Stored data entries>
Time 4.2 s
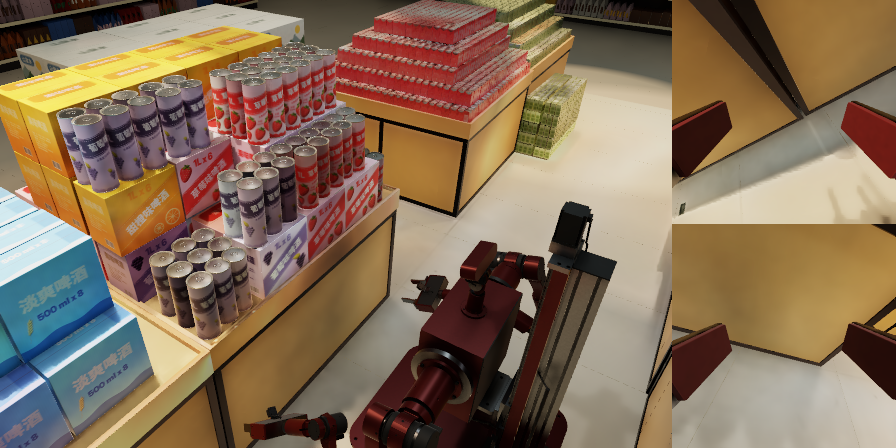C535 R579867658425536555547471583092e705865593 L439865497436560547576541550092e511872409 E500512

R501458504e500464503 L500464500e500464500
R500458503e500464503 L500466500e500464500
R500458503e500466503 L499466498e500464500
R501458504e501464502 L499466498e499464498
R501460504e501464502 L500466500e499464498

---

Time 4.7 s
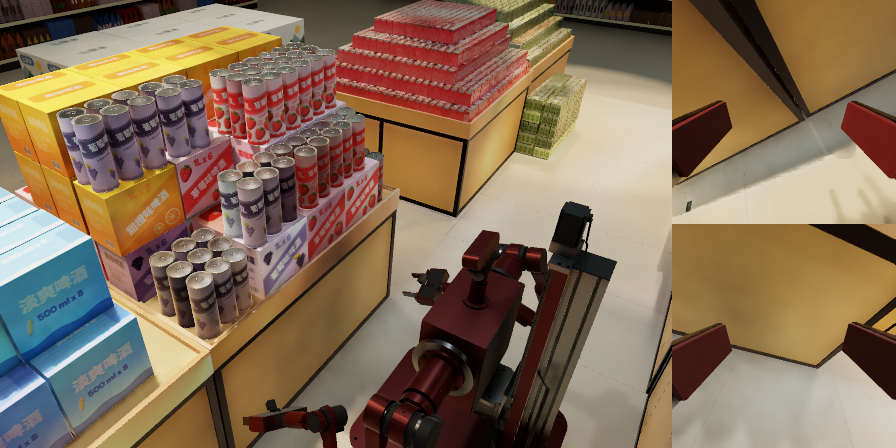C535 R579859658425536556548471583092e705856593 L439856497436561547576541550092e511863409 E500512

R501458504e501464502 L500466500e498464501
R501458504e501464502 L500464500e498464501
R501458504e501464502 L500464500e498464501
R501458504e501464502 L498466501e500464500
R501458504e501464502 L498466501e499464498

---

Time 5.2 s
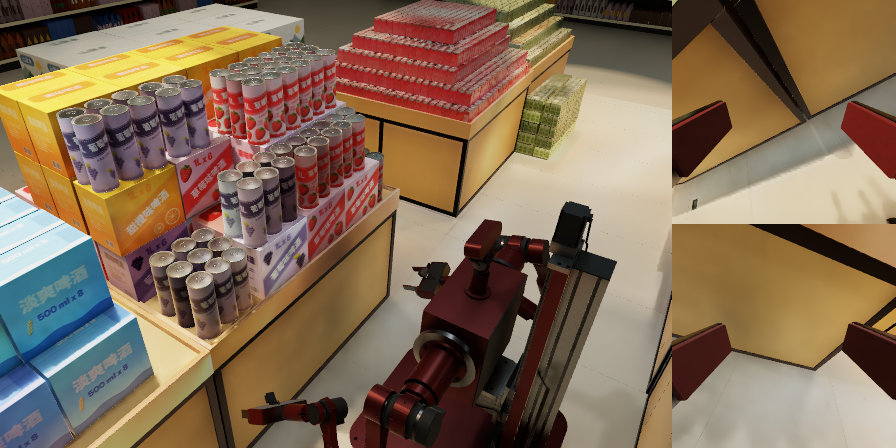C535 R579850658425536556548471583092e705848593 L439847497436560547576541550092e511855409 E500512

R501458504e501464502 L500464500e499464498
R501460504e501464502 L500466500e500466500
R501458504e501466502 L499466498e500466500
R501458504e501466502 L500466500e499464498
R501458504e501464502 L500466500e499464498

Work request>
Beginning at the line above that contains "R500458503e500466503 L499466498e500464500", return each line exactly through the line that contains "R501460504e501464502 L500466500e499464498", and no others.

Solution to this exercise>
R500458503e500466503 L499466498e500464500
R501458504e501464502 L499466498e499464498
R501460504e501464502 L500466500e499464498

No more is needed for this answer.